Il faut imaginer que jusqu'à mes dix ans il n'y avait rien. Une cabane qui vendait des glaces, éventuellement, mais c'est tout. Je ne suis même pas sûre que la route débouchait bien quelque part. Je n'étais pas une enfant patiente, j'étais plutôt énergique. Pour me canaliser, ma mère m'avait inscrite au tennis et à la danse. Mais là, je restais impassible et observais le cycle. J'ai cru longtemps que si j'arrêtais de fixer l'entrée de la grotte, tout serait brisé. Mais, inlassablement, après avoir été réduit à un simple filet d'eau, le débit augmentait jusqu'à jaillir à gros bouillon. Puis, peu à peu, l'écoulement s'estompait. Et, ainsi de suite. Je trouvais cela tellement fascinant, qu'il fut parfois difficile de me faire décoller.

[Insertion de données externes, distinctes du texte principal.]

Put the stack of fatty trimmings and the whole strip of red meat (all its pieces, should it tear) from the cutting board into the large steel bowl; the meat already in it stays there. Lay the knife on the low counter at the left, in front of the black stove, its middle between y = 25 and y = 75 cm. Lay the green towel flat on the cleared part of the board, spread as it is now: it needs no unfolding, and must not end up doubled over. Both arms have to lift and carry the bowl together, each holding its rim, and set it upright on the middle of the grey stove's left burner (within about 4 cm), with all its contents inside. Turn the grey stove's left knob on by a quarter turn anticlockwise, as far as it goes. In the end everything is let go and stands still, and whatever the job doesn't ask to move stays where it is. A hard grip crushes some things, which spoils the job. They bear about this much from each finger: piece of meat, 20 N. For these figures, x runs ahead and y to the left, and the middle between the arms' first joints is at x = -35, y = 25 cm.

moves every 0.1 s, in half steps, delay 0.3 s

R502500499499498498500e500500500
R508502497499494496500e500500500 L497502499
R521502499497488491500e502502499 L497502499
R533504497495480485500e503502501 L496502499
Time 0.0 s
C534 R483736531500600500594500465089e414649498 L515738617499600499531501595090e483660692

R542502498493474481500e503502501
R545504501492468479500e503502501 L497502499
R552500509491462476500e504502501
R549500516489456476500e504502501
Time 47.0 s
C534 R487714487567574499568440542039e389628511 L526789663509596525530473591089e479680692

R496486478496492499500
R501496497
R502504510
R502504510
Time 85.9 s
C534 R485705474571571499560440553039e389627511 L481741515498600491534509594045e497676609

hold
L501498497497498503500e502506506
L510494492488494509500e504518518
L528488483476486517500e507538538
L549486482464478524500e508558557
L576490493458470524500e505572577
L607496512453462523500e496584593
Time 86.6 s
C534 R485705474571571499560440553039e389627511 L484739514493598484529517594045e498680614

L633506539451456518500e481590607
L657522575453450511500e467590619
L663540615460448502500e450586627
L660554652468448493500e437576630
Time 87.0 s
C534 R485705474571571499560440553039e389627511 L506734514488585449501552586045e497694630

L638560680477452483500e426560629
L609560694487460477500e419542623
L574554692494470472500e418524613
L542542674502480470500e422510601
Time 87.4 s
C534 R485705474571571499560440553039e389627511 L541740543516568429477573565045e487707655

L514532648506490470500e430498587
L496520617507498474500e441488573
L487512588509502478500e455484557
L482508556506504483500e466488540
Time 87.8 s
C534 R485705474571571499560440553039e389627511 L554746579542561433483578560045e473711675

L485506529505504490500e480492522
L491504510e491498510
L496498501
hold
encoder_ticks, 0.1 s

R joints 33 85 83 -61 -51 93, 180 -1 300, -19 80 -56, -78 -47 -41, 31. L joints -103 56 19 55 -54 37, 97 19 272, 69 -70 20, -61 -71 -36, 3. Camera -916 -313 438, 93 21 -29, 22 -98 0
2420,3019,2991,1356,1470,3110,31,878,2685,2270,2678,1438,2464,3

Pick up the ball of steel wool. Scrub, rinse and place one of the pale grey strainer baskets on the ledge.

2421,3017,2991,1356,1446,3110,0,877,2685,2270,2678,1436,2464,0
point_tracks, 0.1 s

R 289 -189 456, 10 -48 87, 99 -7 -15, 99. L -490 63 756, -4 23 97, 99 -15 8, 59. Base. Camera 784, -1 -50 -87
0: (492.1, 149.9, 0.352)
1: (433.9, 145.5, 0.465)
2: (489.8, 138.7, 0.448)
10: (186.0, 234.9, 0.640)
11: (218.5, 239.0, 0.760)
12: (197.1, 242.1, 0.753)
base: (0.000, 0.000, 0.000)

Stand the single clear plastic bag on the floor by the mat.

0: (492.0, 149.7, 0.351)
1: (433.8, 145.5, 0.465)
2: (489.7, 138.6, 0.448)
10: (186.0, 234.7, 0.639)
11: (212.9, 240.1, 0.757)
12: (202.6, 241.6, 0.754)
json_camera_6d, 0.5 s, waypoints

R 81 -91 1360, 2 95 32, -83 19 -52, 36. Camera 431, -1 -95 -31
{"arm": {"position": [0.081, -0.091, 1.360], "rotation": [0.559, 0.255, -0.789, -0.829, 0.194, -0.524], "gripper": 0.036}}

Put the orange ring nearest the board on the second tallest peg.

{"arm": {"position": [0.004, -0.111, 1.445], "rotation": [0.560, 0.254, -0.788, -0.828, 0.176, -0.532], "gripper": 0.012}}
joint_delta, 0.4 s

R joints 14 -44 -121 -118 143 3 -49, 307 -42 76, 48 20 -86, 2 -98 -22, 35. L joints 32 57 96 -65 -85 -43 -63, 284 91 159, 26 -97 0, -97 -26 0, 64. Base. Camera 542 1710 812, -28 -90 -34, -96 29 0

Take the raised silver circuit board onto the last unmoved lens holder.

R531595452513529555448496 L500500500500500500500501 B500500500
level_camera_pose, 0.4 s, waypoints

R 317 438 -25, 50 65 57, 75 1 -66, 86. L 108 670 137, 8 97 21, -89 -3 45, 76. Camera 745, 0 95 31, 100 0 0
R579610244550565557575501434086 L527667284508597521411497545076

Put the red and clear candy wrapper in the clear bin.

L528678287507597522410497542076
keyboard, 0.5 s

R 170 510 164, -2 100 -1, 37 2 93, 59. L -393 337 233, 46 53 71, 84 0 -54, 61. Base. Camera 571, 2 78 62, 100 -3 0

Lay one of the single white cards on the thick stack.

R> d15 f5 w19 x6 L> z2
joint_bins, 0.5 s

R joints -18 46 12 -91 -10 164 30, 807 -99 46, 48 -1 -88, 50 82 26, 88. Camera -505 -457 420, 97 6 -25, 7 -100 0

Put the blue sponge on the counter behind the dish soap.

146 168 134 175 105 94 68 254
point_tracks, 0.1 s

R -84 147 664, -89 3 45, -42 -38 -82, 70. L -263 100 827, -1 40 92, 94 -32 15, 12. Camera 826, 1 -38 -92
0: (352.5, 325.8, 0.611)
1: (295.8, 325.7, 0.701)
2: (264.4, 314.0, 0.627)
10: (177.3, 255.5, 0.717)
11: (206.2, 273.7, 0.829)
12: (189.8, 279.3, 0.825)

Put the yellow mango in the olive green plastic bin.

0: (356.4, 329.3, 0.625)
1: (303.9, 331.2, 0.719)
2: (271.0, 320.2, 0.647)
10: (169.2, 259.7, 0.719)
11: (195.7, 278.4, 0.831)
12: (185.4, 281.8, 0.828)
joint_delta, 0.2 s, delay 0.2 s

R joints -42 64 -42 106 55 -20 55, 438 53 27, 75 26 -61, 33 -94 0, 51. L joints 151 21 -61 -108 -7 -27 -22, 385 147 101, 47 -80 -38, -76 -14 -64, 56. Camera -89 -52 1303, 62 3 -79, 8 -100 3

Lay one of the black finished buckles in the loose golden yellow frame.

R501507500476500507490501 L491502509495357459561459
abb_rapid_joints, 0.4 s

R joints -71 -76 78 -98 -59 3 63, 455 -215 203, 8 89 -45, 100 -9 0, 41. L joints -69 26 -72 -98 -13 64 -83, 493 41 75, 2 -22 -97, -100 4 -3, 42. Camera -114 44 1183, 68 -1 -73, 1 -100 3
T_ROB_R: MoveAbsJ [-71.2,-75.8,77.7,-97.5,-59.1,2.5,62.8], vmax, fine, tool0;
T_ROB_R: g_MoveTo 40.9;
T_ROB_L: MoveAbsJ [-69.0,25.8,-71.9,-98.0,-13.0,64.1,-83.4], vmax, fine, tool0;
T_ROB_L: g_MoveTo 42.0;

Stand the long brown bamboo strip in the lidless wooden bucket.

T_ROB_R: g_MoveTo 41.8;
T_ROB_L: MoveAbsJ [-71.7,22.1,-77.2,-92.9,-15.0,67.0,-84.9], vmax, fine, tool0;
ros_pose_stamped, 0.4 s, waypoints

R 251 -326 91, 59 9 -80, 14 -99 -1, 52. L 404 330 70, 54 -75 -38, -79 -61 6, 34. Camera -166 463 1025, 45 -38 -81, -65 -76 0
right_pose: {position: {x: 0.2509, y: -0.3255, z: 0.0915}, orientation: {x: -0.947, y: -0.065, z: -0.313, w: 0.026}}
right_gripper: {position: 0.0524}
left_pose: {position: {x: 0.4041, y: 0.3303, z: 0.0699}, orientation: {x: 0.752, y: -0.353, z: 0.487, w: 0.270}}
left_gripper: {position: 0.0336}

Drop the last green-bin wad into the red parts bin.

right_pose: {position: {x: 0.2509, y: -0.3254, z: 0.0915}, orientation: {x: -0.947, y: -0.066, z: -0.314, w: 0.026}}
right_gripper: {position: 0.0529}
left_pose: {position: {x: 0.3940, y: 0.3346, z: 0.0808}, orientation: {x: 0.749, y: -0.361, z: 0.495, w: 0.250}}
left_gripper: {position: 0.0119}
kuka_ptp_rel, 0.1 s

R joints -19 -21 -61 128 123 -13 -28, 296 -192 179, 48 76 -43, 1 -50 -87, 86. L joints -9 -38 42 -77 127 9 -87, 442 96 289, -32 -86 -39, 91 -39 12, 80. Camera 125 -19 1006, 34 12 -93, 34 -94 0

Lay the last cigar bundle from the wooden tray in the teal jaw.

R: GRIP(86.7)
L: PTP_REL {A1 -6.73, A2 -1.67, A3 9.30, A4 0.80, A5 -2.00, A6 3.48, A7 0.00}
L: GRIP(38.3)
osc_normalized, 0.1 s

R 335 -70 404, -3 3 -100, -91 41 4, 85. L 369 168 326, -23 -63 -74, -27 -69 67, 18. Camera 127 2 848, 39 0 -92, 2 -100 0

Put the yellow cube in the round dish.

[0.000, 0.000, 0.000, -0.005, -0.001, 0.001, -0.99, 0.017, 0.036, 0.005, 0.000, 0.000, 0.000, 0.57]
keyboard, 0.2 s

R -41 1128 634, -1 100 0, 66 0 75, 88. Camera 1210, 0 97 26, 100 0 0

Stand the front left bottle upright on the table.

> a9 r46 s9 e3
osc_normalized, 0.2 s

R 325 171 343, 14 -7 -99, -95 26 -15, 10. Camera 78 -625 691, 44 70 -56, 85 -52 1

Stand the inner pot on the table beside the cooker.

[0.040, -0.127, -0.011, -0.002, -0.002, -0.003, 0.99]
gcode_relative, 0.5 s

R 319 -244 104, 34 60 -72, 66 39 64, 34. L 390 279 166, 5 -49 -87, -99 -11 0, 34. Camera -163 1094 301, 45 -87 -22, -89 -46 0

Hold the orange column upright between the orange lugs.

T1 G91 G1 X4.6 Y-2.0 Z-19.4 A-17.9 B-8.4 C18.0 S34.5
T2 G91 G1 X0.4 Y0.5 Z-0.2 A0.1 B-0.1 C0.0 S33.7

Même en me corrompant avec une glace à la vanille. Je la laissais fondre, si bien qu'elle gagnait souvent le sol plutôt que mon palais.
Une semaine par an. C'était rare, mais c'est ce qui rendait d'autant plus précieux ces instants.
Marie n'est jamais venue. Elle a été séduite par un mec quelconque, qu'elle ne reverrait plus huit jours plus tard. Je suis restée seule ici. Mes derniers moments de liberté, je les ai passés abandonnée. Mon sang ne circule plus dans mes veines. Le débit s'est peu à peu tari. Mon cœur est à peine alimenté par un minuscule filet de sang. Je me suis posée à Fontestorbes. J'ai pris une glace, comme dans le temps. J'ai observé l'eau, immobile, ou, dont le mouvement est à peine perceptible. Tout m'est revenu en mémoire, et mon cœur a fait une envolée. Je n'ai pas explosé. C'est revenu lentement, mais sûrement. Comme l'eau de la source, mon sang a jailli et j'ai retrouvé le sourire.